Bio-activating ultrafine grain titanium: RNA sequencing reveals enhanced mechano-activation of osteoconduction on nanostructured substrates

Abstract

Titanium is essentially absent from biological systems yet reliably integrates into bone. To achieve osseointegration, titanium must activate biological processes without entering cells, defining it as a bio-activating material. Nanostructuring bulk titanium reduces grain size, increases strength, and improves other quantifiable physical properties, including cytocompatibility. The biological processes activated by increasing grain boundary availability were detected with total RNA-sequencing in mouse pre-osteoblasts grown for 72 hours on nanometrically smooth substrates of either coarse grain or nanostructured ultrafine grain titanium. The average grain boundary length under cells on the conventional coarse grain substrates is 273.0 μm, compared to 70,881.5 μm for cells adhered to the nanostructured ultrafine grain substrates; a 260-fold difference. Cells on both substrates exhibit similar expression profiles for genes whose products are critical for mechanosensation and transduction of cues that trigger osteoconduction. Biological process Gene Ontology term enrichment analysis of differentially expressed genes reveals that cell cycle, chromatin modification, telomere maintenance, and RNA metabolism processes are upregulated on ultrafine grain titanium. Processes related to immune response, including apoptosis, are downregulated. Tumor-suppressor genes are upregulated while tumor-promoting genes are downregulated. Upregulation of genes involved in chromatin remodeling and downregulation of genes under the control of the peripheral circadian clock implicate both processes in the transduction of mechanosensory information. Non-coding RNAs may also play a role in the response. Merging transcriptomics with well-established mechanobiology principles generates a unified model to explain the bio-activating properties of titanium. The modulation of processes is accomplished through chromatin remodeling in which the nucleus responds like a rheostat to grain boundary concentration. This convergence of biological and materials science reveals a pathway toward understanding the biotic-abiotic interface and will inform the development of effective bio-activating and bio-inactivating materials.

Fig 1. Bioinformatic workflow.

Workflow used to generate network analysis.
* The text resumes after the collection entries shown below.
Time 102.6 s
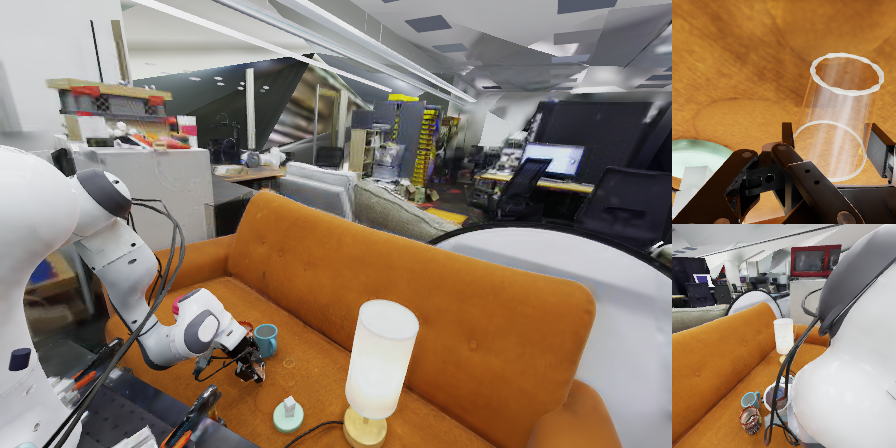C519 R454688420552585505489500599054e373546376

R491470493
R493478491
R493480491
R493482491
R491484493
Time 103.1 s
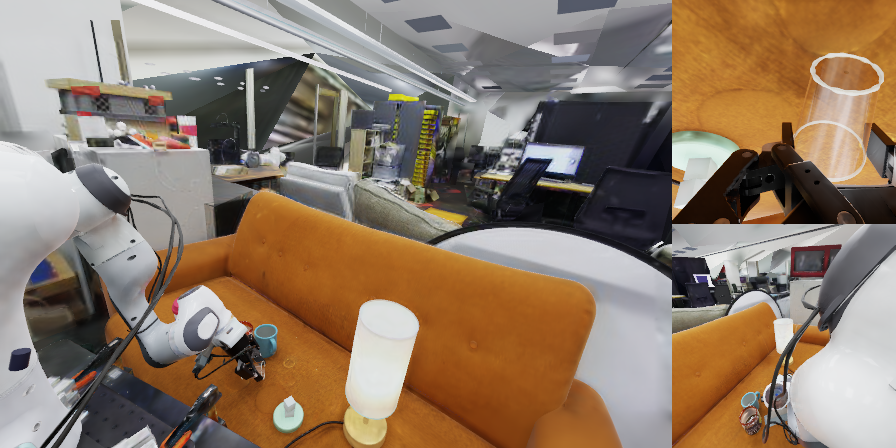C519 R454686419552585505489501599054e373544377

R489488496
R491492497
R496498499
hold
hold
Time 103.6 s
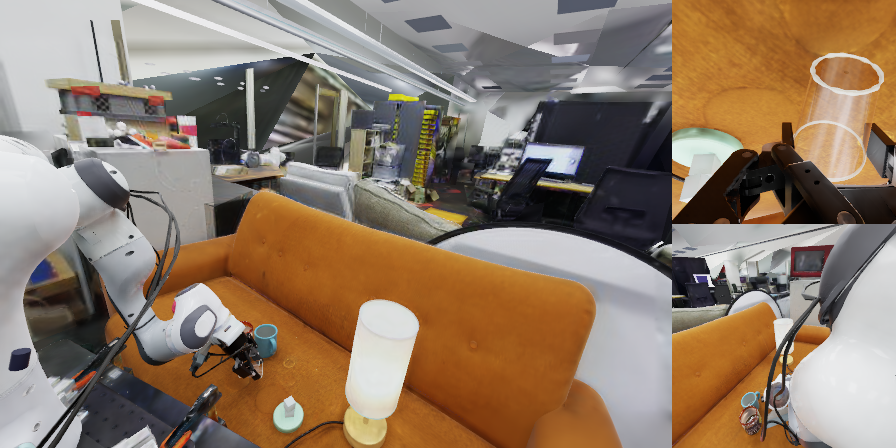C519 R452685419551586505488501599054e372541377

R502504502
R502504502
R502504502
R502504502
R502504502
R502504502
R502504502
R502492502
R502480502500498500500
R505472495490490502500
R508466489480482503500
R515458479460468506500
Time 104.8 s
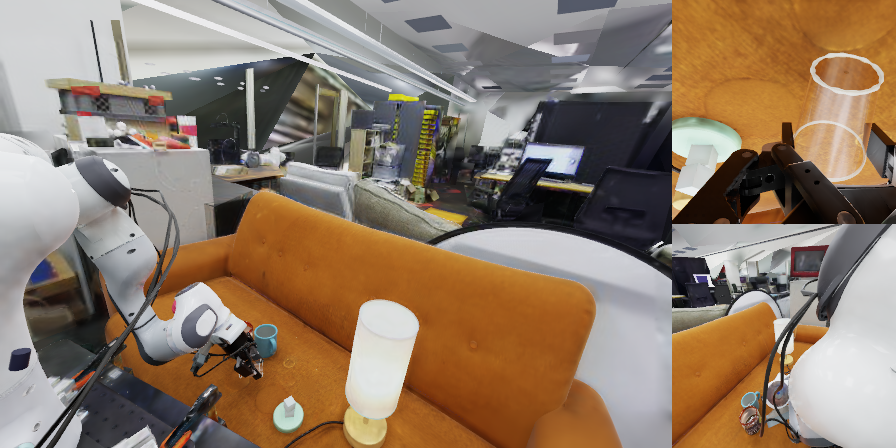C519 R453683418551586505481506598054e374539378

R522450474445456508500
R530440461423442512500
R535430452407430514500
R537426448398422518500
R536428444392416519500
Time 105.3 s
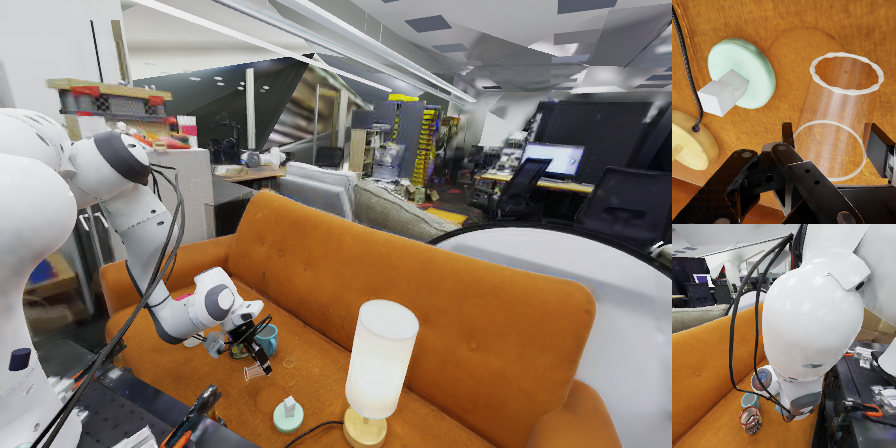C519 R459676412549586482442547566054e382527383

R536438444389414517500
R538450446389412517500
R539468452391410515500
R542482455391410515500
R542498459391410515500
Kits, software and instrumentation used to generate data for each step are shown in parentheses.

Fig 2. Zipf curve.

Dark grey markers are those with adequate coverage to use in comparative analyses, genes shown in light grey were disregarded. Red font indicates genes used as indicators of cell identity. S1 Fig is the same curve annotated with differentially expressed and those of interest in mechanotransduction and osteogenesis.

Fig 3. qPCR results.

Expression levels of the five genes were normalized using Actb levels, which was not differentially expressed in the dataset. The 2^-ΔΔCt method was used to calculate the differences and included three replicates of each sample. Those with asterisks are included in Fig 4.

Fig 4. Biological process gene ontology terms enrichment and network analysis.
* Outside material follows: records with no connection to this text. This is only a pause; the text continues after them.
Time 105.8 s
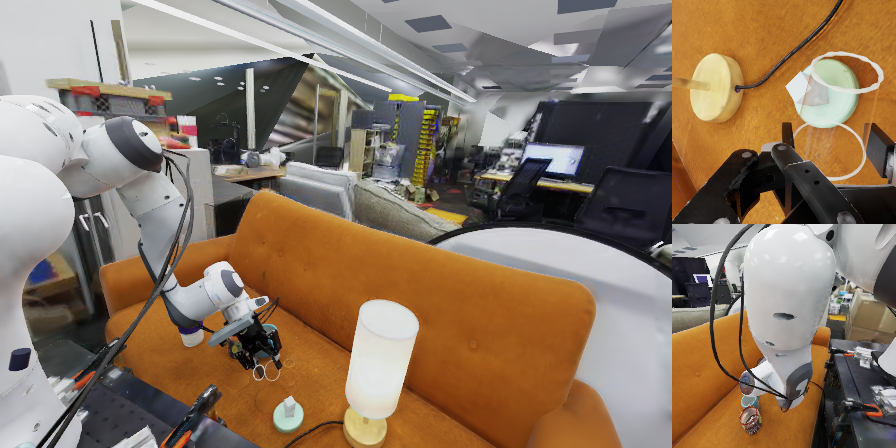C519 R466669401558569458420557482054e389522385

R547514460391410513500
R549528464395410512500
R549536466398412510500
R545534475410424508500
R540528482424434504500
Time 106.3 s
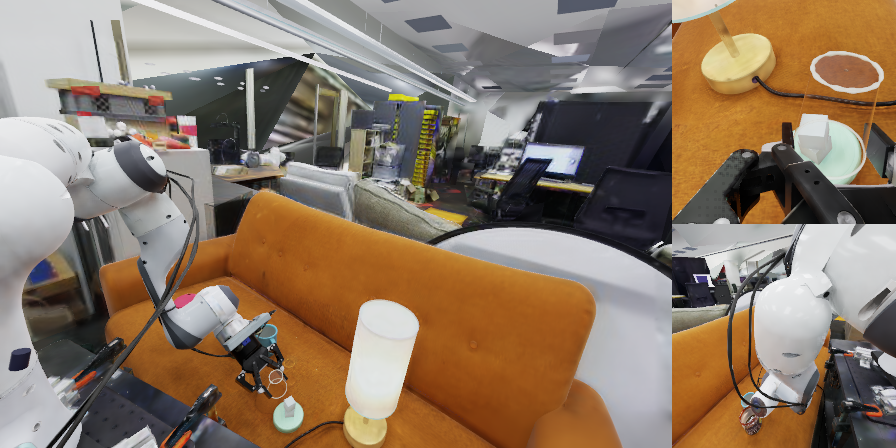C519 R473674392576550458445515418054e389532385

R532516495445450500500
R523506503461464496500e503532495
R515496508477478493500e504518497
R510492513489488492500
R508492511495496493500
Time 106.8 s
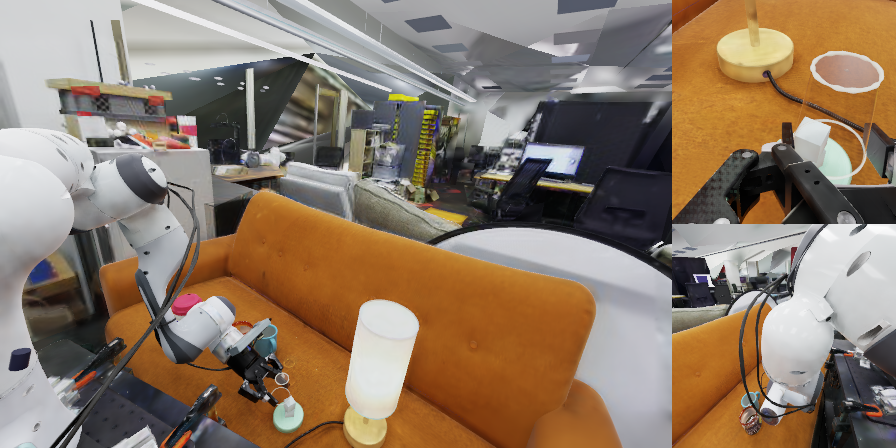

Of the 432 differentially expressed genes with p≤0.05, 117 are retained in this network. Diamond-shaped nodes are GO biological process terms, larger diamonds indicate higher levels of significance, p(adj) value for each GO node is shown. Round nodes are genes, blue nodes are downregulated and red are upregulated. Bolded gene abbreviations in the figure are discussed in the text and full gene names are given in Table 4. S3 Table in S1 File provides this information for all 117 genes.

Fig 5. Mechanosensation and transduction model for bio-activating materials.

5A. This model focuses on a single physical characteristic of Ti, the R_GBL/cell. 5B. First contact involves the extracellular matrix (ECM) domain of integrin α (Itgα) with the substrate, which includes a 5 nm layer of TiO₂. Contact causes the association with an integrin ß chain (Itg ß), setting off a complex cascade of protein activation in the cytoplasm. 5C. Mechanosensation transmits the force through focal adhesions (FA) and other cytoplasmic protein complexes. Eventually, the signal reaches the linker of nucleoskeleton and cytoskeleton (LINC) complex embedded in the nuclear envelope (NE). 5D. Chromatin remodeling response involves the differential condensation and opening of chromatin. 5E. RNA transcripts are processed depending upon their function and, if required, transported out of the nucleus through nuclear pores (NP). 5F. Inside-out signal transduction includes regulation by the RNA interference (RNAi), transport to a ribosome, passage through the ER (endoplasmic reticulum) and Golgi, any post-translational modifications, and transport to the appropriate compartment. 5G. Integration of the Ti into bone requires the modification of collagen molecules in the ECM in concert with the maturation of FAs. 5H. The response of the substrate and subsequent cell are topics requiring additional research. Not shown in this model is the role of primary cilia.